Une société a été mise en redressement judiciaire. Par une ordonnance de septembre 2021, le juge-commissaire l’a autorisée à vendre aux enchères publiques des actifs mobiliers et a désigné un commissaire-priseur judiciaire.
Un autre commissaire-priseur judiciaire a formé un recours contre cette ordonnance sur le fondement de l’article R. 621-21 du Code de commerce. Son recours a cependant été déclaré irrecevable.

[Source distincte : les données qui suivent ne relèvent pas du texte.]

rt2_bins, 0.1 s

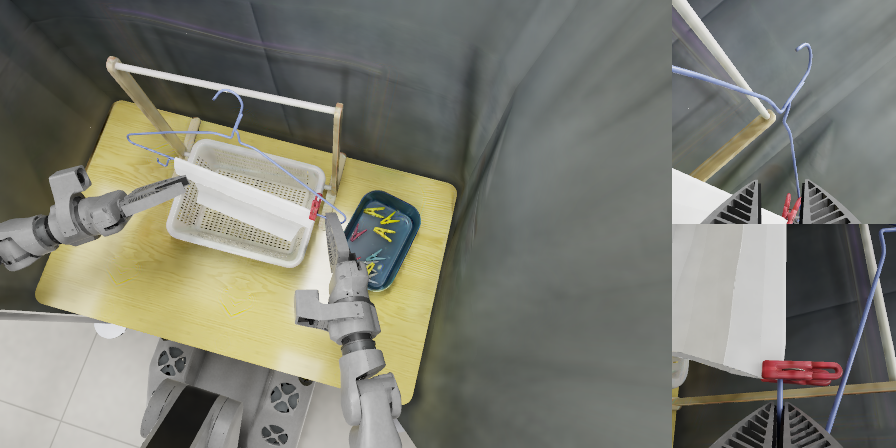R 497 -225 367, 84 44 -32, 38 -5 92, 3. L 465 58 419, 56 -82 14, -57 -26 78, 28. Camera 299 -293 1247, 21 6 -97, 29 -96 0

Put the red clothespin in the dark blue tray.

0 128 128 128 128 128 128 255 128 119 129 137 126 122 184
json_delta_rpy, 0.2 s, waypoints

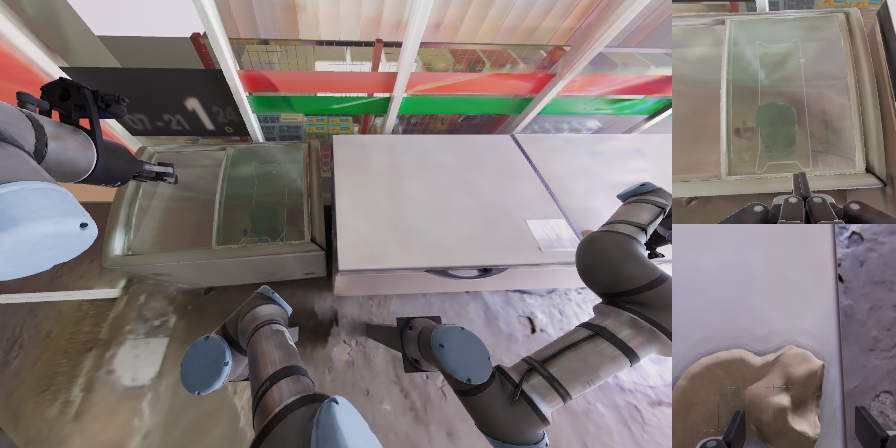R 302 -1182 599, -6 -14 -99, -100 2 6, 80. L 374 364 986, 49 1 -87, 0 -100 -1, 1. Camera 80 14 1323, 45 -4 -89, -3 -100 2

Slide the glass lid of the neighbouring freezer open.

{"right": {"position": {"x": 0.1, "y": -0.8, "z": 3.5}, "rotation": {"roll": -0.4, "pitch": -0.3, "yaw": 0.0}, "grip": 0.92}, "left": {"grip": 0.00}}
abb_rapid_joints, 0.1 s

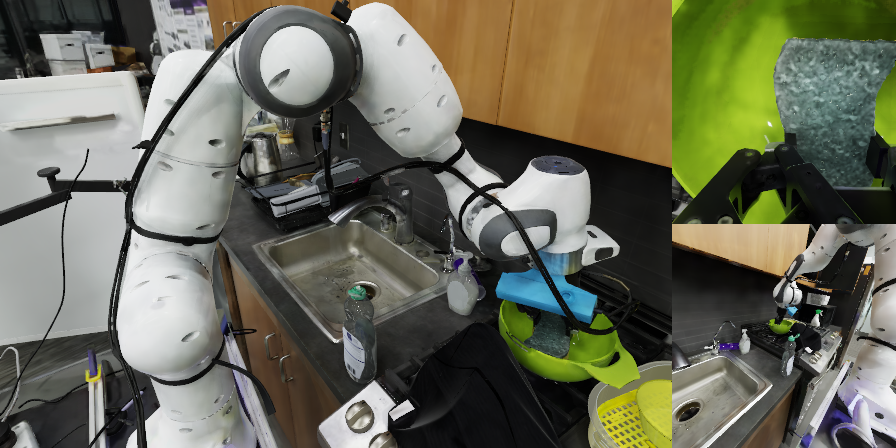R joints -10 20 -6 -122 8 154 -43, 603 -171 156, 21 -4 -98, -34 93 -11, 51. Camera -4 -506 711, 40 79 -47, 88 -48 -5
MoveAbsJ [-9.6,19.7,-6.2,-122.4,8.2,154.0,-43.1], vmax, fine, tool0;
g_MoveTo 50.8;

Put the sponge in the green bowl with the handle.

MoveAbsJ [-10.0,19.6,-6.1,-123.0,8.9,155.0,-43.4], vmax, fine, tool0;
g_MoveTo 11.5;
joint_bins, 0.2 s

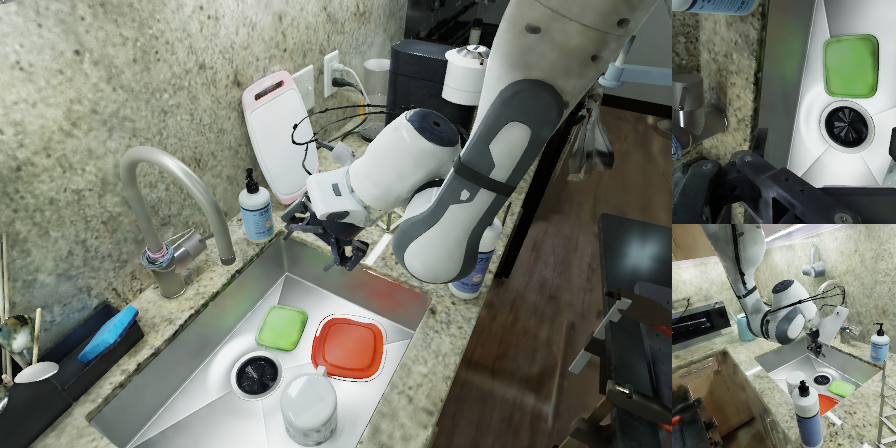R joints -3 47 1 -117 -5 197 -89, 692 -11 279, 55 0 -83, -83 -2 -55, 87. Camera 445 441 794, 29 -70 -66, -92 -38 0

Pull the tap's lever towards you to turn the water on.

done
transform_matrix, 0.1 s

Dans son pourvoi, il soutient que cette vente est une vente judiciaire lui permettant d’invoquer un intérêt à agir contre la décision.
La Cour de cassation – 04/03/2026, 24-20815 ►Consulter la décision – rappelle qu’il résulte de l’article 29 de la loi N. 2000-642 du 10/07/2000, dans sa rédaction antérieure à la loi N. 2022-267 du 28/002/2022, et de l’article L. 622-7 du Code de commerce “qu’une vente aux enchères publiques de meubles appartenant à un débiteur mis en redressement judiciaire, autorisée par le juge-commissaire, constitue, non pas une vente judiciaire prescrite par décision de justice, mais une vente volontaire“.
Elle juge donc qu’après “avoir énoncé à bon droit que la vente aux enchères publiques des actifs mobiliers de la débitrice autorisée par le juge-commissaire en application de l’article L. 622-7 du code de commerce est une vente volontaire, la cour d’appel en a exactement déduit que l’ordonnance ayant autorisé cette vente n’avait pas affecté les droits et obligations [de la société commissaire-priseur requérante] de sorte que celle-ci n’était pas recevable à exercer contre la décision du juge-commissaire le recours prévu à l’article R. 621-21 du code de commerce”.
Le moyen n’est donc pas fondé.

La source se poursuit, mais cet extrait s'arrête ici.